Una salpicadura cada tanto, como esos jueguitos infantiles del carnaval...

Mis amigos. . . Claro que los amo. 

Son lo único vivo que me pasa. 

Son mi elección.

Ellos también me han elegido entre muchísima gente.

Nos ha acercado Dios. 

Y así los quiero: cerca.

Los pocos que no huyeron. Los pocos que me tuvieron tomada de la mano para que no me hundiera.

Cálidas manos vivas que mantienen vigente mi contacto con la vida.

Cuánto les agradezco. Y cuánto miedo tengo de que mi verdadero rostro de pesar los aleje.

Por eso te lo digo a vos, en vez de confesarme con ellos.

Te digo que no dejé de amarlo.

Que el amor no se entierra con los muertos.

Que el amor continúa como el agua y el aire.

Que el amor no se cansa, no rinde su plaza, no depone las armas, no se resigna, no palidece, es una copa llena.

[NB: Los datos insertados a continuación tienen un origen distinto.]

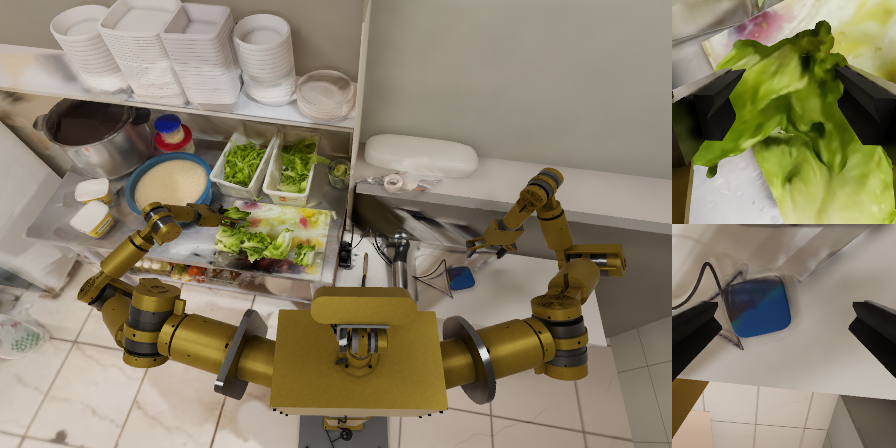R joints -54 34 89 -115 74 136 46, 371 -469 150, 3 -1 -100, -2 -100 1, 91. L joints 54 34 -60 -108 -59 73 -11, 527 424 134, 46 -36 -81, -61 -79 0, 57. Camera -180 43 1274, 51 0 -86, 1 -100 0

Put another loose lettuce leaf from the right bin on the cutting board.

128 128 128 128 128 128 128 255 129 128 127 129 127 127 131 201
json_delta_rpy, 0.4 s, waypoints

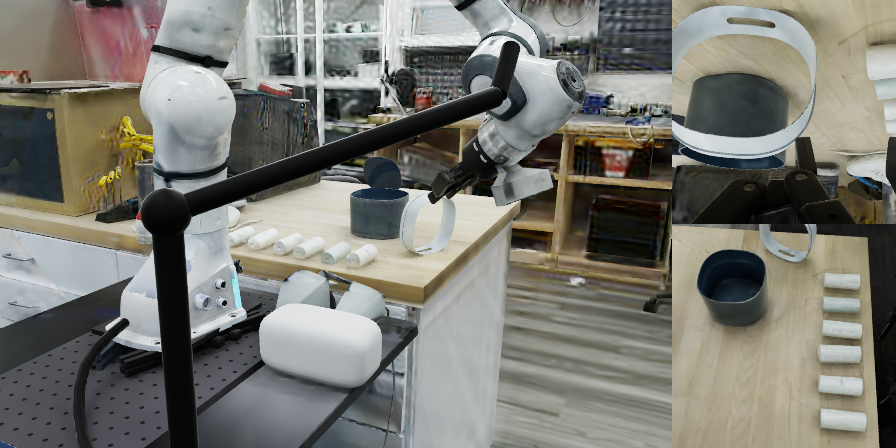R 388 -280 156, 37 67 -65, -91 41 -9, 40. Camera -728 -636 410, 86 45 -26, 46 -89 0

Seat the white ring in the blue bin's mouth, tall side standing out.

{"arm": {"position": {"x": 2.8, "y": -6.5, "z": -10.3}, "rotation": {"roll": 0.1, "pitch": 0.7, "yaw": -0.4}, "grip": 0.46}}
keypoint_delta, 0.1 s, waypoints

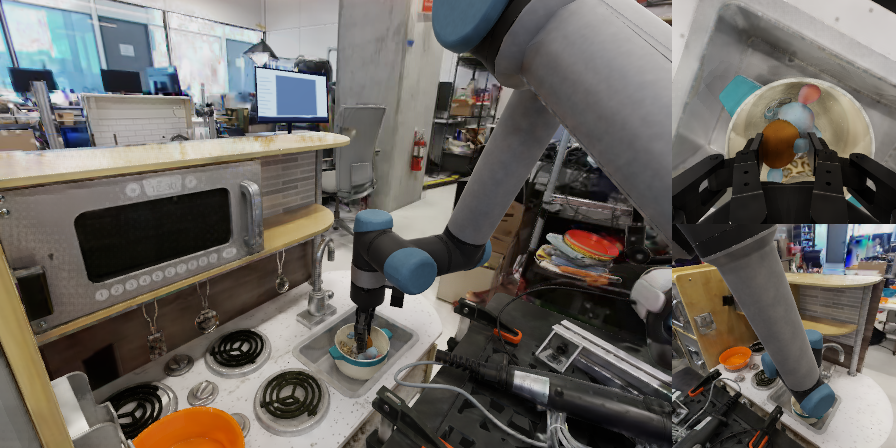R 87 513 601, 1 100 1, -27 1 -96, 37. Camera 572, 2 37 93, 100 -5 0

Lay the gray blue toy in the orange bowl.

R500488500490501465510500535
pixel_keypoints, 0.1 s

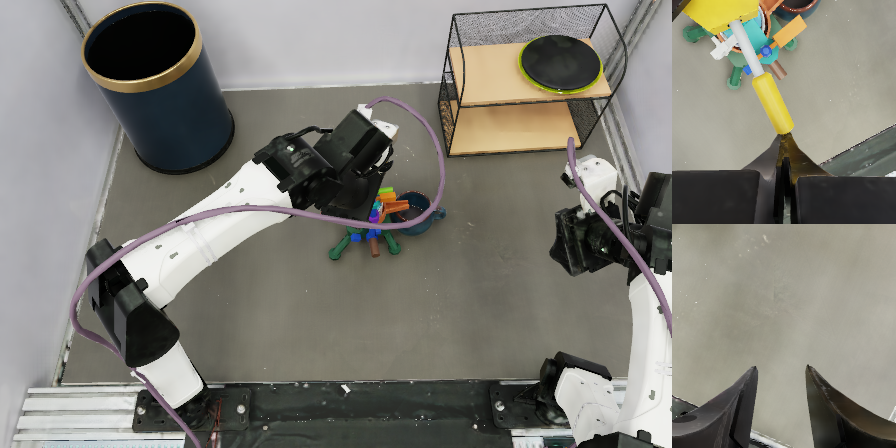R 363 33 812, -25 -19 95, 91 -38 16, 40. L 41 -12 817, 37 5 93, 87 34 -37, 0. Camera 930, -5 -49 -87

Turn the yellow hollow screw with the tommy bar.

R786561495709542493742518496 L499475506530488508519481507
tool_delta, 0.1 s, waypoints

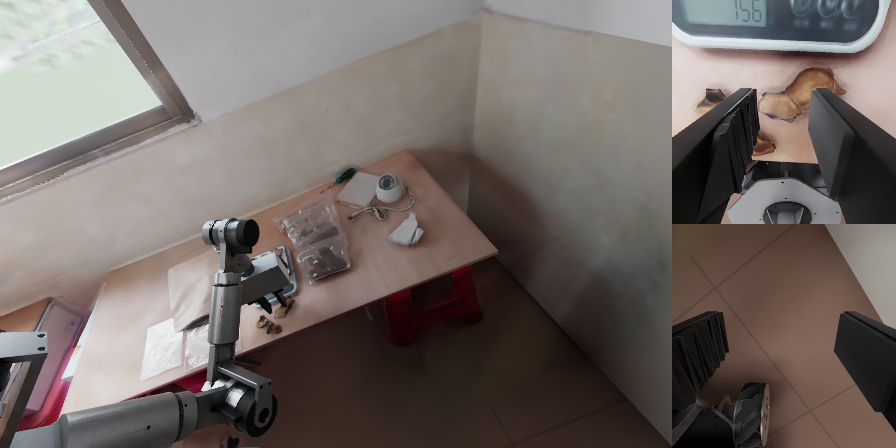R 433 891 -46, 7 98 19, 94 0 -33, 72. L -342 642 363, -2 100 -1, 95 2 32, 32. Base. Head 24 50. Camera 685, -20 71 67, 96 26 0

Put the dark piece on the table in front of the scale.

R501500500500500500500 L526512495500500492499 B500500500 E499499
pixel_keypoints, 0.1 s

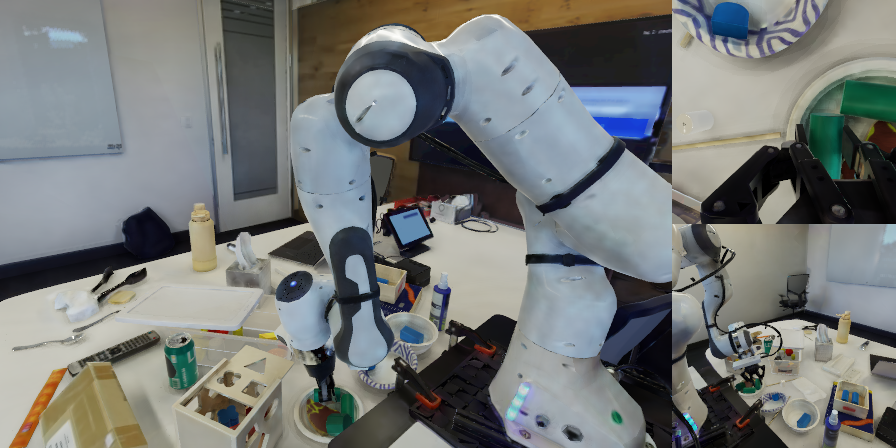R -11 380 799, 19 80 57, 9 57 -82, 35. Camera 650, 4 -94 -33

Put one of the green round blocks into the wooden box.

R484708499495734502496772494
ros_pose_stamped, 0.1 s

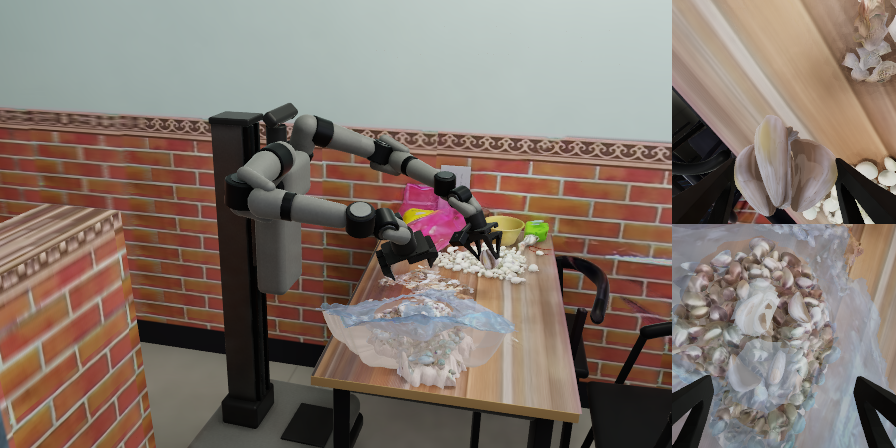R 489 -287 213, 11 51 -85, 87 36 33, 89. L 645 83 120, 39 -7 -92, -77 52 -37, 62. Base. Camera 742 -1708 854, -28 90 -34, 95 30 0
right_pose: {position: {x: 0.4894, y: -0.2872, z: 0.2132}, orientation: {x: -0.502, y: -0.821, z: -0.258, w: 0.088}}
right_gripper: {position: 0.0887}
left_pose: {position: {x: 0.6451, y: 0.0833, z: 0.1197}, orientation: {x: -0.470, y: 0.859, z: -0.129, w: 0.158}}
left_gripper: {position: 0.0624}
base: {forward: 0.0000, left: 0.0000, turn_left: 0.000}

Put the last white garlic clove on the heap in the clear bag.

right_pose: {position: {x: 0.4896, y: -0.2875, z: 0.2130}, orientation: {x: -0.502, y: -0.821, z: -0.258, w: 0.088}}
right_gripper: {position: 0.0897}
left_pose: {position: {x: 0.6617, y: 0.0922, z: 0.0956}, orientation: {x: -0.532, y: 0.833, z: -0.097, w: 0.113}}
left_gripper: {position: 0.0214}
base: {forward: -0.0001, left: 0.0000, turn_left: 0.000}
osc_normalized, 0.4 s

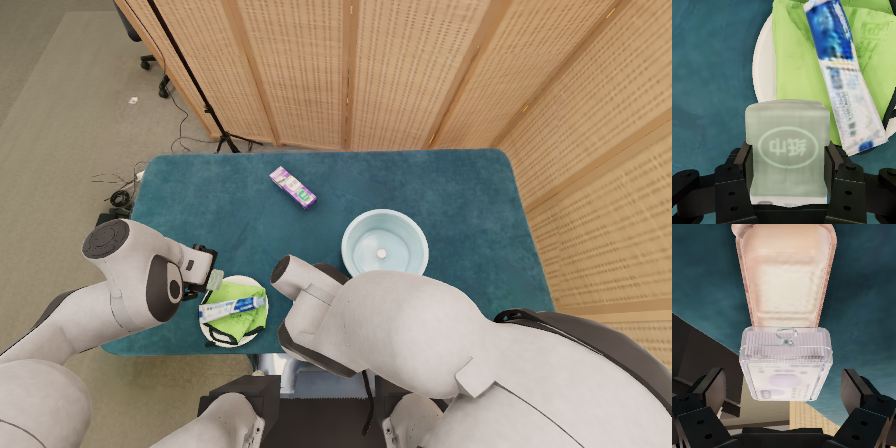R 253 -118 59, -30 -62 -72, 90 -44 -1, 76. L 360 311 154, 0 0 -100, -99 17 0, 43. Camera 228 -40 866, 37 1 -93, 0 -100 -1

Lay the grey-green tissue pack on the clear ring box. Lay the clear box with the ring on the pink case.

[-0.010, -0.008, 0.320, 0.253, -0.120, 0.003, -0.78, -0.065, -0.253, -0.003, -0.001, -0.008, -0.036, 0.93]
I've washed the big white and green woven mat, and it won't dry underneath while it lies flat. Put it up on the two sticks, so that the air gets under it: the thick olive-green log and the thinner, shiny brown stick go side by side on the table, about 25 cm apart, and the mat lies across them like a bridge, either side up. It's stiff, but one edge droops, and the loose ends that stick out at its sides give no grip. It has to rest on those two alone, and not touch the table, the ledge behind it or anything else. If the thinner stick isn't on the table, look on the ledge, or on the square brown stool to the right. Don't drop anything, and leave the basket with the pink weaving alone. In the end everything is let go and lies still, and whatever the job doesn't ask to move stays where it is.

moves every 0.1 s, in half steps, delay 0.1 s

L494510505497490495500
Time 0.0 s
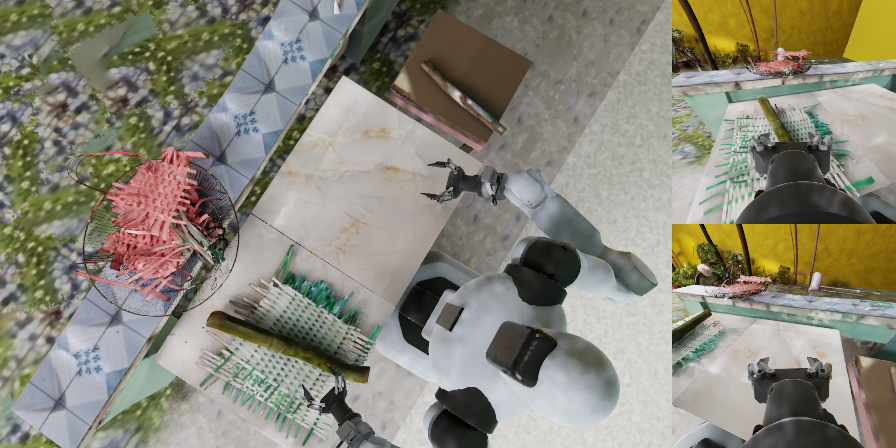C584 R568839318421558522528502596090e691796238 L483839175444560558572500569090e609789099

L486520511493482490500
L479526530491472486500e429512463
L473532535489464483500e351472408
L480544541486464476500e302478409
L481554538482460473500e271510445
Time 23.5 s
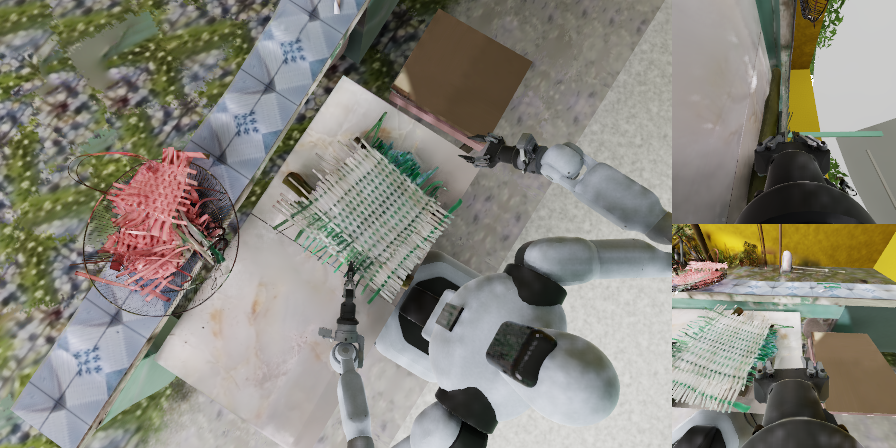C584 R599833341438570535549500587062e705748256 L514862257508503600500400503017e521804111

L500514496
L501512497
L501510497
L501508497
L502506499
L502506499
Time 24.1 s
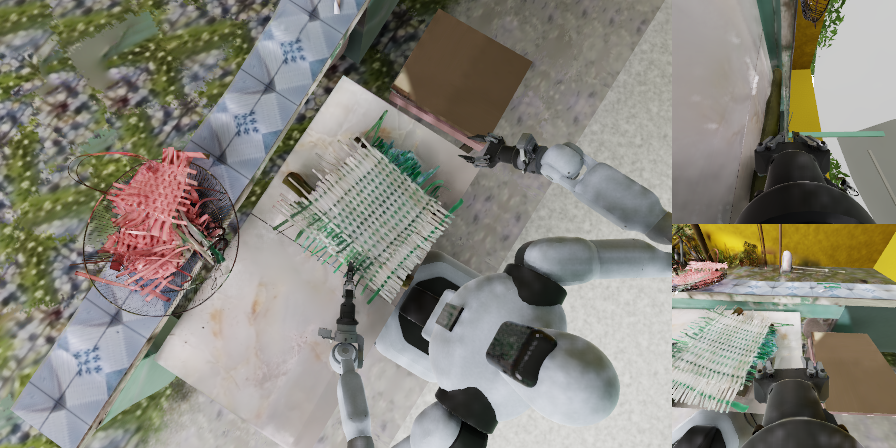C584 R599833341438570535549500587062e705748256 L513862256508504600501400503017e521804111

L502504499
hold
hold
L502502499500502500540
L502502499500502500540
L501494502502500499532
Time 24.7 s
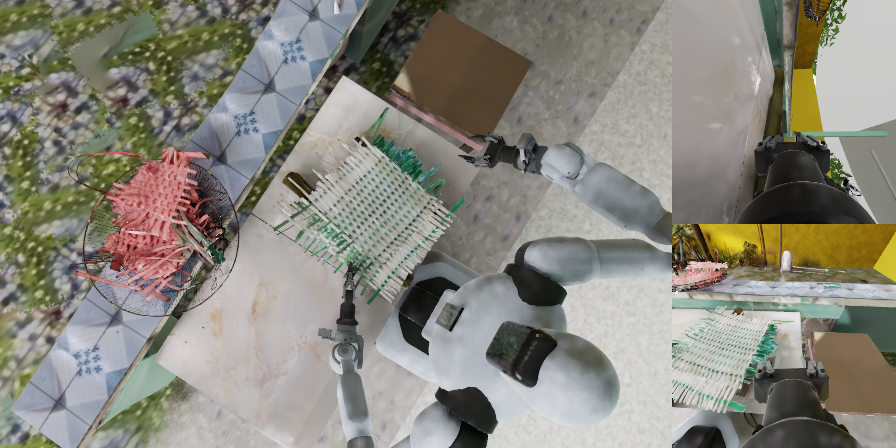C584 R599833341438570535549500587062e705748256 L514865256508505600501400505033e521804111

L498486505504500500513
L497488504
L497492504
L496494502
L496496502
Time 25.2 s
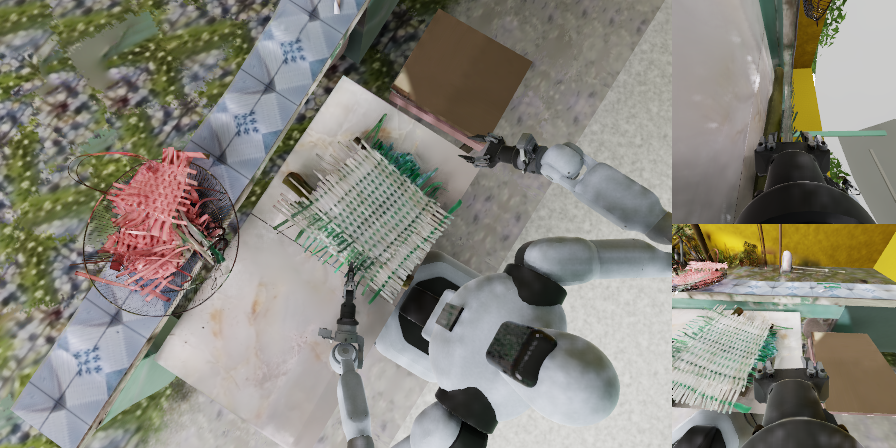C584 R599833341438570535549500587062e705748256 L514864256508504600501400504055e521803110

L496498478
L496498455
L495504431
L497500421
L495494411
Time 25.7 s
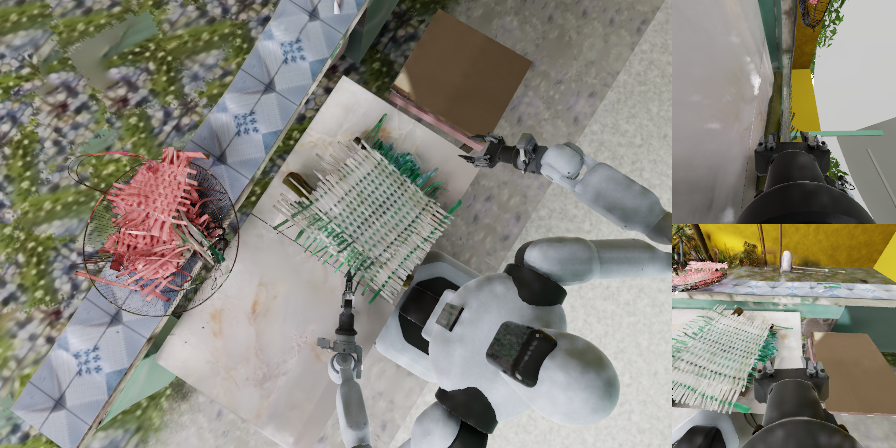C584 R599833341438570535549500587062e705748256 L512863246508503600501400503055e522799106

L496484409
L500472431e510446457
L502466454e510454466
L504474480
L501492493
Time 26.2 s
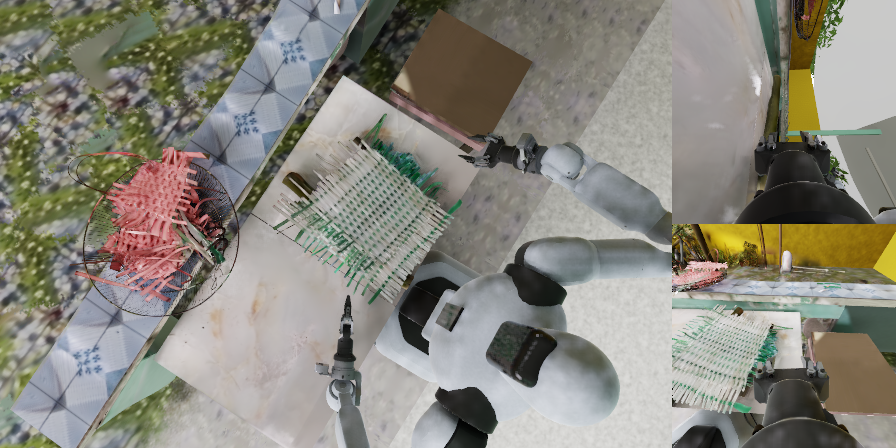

Bebo de esa copa. Pero bebo sola. No brindo.

Bailo con un recuerdo. 

Hablo con un recuerdo.

Hablo y me contesto con las palabras que él hubiera dicho para responderme. 

Tecleo mi máquina de escribir. Invento historias de amor.

Por un ratito soy protagonista de cosas bellas, pero pasan las horas y vuelvo a los interrogantes, a las dudas, a las indecisiones.

Se me sale el camino debajo de los pies. 

Se me muere el sol.

Se silencia la música. 

Se apaga la llama.

Se secan las hojitas nuevas que parecían comenzar a brotar.

No hay playa. 

No hay puerto. 

No hay barco. 

No hay mar.

Y no hay sueño que me haga dormir, ni canción que me acune, ni bebida que apague mi sed. Y no hay pan, ni azúcar, ni luna. Nada hay nada que me conforme, que me ayude, que me ampare.

Lo extraño.

A vos te digo que lo extraño.

A vos te pido que reces conmigo para que Dios se apiade y le dé un poquito de paz a mi alma.

Que reces conmigo para que los jazmines dejen de ser flores de papel blanco en los floreros de mi casa. Y uno, aunque sea uno, perfume mi corazón.